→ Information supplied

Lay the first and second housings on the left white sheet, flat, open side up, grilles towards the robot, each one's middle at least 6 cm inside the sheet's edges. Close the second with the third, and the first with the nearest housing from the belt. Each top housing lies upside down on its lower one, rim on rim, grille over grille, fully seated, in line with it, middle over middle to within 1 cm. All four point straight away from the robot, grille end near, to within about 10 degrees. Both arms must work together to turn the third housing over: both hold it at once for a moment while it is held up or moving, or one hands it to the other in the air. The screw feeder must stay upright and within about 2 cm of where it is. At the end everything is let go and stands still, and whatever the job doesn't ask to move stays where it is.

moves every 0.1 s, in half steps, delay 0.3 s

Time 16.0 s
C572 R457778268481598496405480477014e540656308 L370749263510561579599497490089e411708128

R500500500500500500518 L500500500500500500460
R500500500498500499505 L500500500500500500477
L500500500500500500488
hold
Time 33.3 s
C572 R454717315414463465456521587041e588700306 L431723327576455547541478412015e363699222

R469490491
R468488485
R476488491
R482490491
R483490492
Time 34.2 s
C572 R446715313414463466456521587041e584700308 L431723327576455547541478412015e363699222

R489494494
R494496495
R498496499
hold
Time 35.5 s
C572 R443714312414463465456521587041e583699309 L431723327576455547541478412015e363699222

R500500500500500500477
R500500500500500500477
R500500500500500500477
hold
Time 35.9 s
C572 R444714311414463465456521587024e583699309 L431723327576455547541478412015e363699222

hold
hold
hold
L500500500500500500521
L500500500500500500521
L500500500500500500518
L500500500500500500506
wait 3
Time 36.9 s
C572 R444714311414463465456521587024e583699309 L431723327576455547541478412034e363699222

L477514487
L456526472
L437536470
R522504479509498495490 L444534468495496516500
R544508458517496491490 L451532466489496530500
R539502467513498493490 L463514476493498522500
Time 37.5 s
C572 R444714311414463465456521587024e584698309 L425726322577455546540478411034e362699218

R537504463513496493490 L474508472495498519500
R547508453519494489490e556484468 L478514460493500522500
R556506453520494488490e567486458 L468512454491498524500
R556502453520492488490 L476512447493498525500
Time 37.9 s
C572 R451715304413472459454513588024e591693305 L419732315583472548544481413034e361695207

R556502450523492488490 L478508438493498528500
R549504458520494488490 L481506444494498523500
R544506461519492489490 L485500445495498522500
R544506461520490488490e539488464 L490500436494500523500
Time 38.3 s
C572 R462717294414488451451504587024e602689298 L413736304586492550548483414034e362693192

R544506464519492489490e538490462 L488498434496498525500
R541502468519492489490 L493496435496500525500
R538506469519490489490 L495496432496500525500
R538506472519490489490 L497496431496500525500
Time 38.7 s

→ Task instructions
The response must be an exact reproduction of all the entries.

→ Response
Lay the first and second housings on the left white sheet, flat, open side up, grilles towards the robot, each one's middle at least 6 cm inside the sheet's edges. Close the second with the third, and the first with the nearest housing from the belt. Each top housing lies upside down on its lower one, rim on rim, grille over grille, fully seated, in line with it, middle over middle to within 1 cm. All four point straight away from the robot, grille end near, to within about 10 degrees. Both arms must work together to turn the third housing over: both hold it at once for a moment while it is held up or moving, or one hands it to the other in the air. The screw feeder must stay upright and within about 2 cm of where it is. At the end everything is let go and stands still, and whatever the job doesn't ask to move stays where it is.

moves every 0.1 s, in half steps, delay 0.3 s

Time 16.0 s
C572 R457778268481598496405480477014e540656308 L370749263510561579599497490089e411708128

R500500500500500500518 L500500500500500500460
R500500500498500499505 L500500500500500500477
L500500500500500500488
hold
Time 33.3 s
C572 R454717315414463465456521587041e588700306 L431723327576455547541478412015e363699222

R469490491
R468488485
R476488491
R482490491
R483490492
Time 34.2 s
C572 R446715313414463466456521587041e584700308 L431723327576455547541478412015e363699222

R489494494
R494496495
R498496499
hold
Time 35.5 s
C572 R443714312414463465456521587041e583699309 L431723327576455547541478412015e363699222

R500500500500500500477
R500500500500500500477
R500500500500500500477
hold
Time 35.9 s
C572 R444714311414463465456521587024e583699309 L431723327576455547541478412015e363699222

hold
hold
hold
L500500500500500500521
L500500500500500500521
L500500500500500500518
L500500500500500500506
wait 3
Time 36.9 s
C572 R444714311414463465456521587024e583699309 L431723327576455547541478412034e363699222

L477514487
L456526472
L437536470
R522504479509498495490 L444534468495496516500
R544508458517496491490 L451532466489496530500
R539502467513498493490 L463514476493498522500
Time 37.5 s
C572 R444714311414463465456521587024e584698309 L425726322577455546540478411034e362699218

R537504463513496493490 L474508472495498519500
R547508453519494489490e556484468 L478514460493500522500
R556506453520494488490e567486458 L468512454491498524500
R556502453520492488490 L476512447493498525500
Time 37.9 s
C572 R451715304413472459454513588024e591693305 L419732315583472548544481413034e361695207

R556502450523492488490 L478508438493498528500
R549504458520494488490 L481506444494498523500
R544506461519492489490 L485500445495498522500
R544506461520490488490e539488464 L490500436494500523500
Time 38.3 s
C572 R462717294414488451451504587024e602689298 L413736304586492550548483414034e362693192

R544506464519492489490e538490462 L488498434496498525500
R541502468519492489490 L493496435496500525500
R538506469519490489490 L495496432496500525500
R538506472519490489490 L497496431496500525500
Time 38.7 s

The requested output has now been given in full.